When crises come in our lives—and they will—the philosophies of men interlaced with a few scriptures and poems just won’t do. Are we really nurturing our youth and our new members in a way that will sustain them when the stresses of life appear? Or are we giving them a kind of theological Twinkie—spiritually empty calories? President John Taylor once called such teaching “fried froth,” the kind of thing you could eat all day and yet finish feeling totally unsatisfied.

What are theological Twinkies? Light fluffy things that look like food, but don’t really nourish. You can’t build a strong spiritual body on theological Twinkies. Sure, you can down one every so often without problems, but too many in your diet and you get spiritual diabetes.

I agree with this assessment made at a BYU Devotional.

Too much of the literature used, seen, and quoted in the Church today is just sentimental trash which is designed to pull our heartstrings or moisten our eyes, but it is not born of true spiritual experience. The tendency of our youth to use sentimental stories in Church talks creates a culture of spiritual misunderstanding in which thinking and learning are discouraged.

Beyond materials that mistake sentimentality for spiritual food, I would also put in the category of spiritual Twinkie much of the repackaged simplistic material and sensationalistic claims of Deseret Book, such as the Lincoln Hypothesis and Washington Hypothesis. These are highly problematic books with serious flaws, but we eat them up because they flatter us, they appeal to our preconceptions, they don’t challenge, they taste good.

Mmmm, Twinkies.

Elder Delbert Stapley once said in a moment of candor, “the Saints are suckers” (as quoted by Robinson in Following Christ) and Elder Maxwell mourned how our “gullibility” and “lack of theological sophistication” made us vulnerable in negative ways.

If we LDS are collectively having a spiritual diabetes epidemic, we are at least partially to blame.

What is the solution?

Real discipleship. Costly discipleship. Deep scripture study. Reading history instead of historical fiction. Moving beyond Primary-  and Seminary-level understandings of Church history, doctrine, and scripture. Getting out of our comfort zones in loving our neighbors.
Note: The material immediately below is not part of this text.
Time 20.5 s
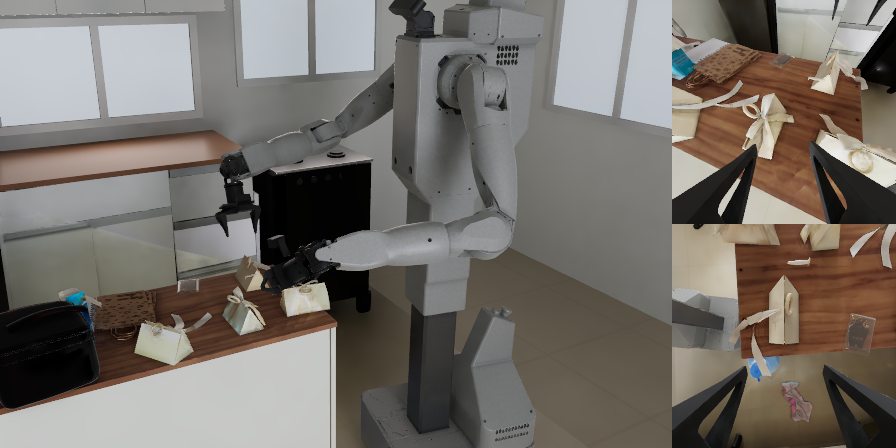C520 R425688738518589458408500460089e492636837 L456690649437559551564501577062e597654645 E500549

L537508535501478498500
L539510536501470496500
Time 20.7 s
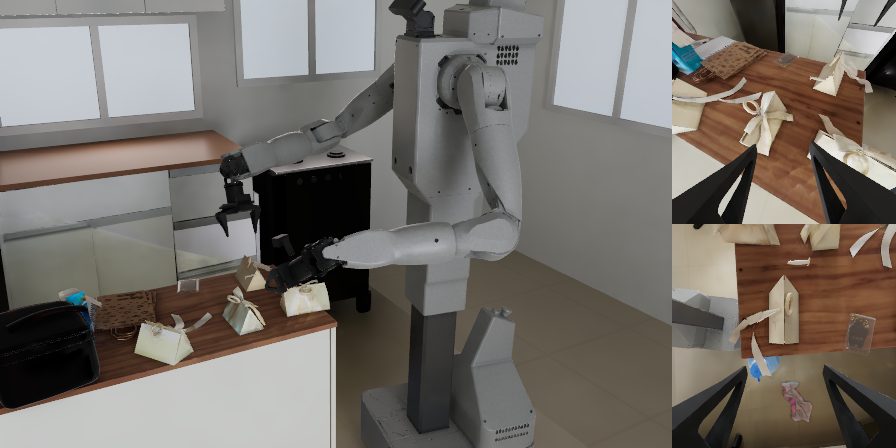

In other words, “Eating your vegetables.” As Elder Christofferson expands,

“Eat your vegetables; it will do you good.” Our mothers are right, and in the context of steadfastness in the faith, “eating your vegetables” is to pray constantly, to feast on the scriptures daily, to serve and worship in the Church, to worthily take the sacrament each week, to love your neighbor, and to take up your cross in obedience to God each day.

We all need new beginnings.  Spencer Fluhman’s recent BYU Devotional on “The University and the Kingdom of God” is a good place to start.
[youtube https://www.youtube.com/watch?v=pyhIjwEc0Ag]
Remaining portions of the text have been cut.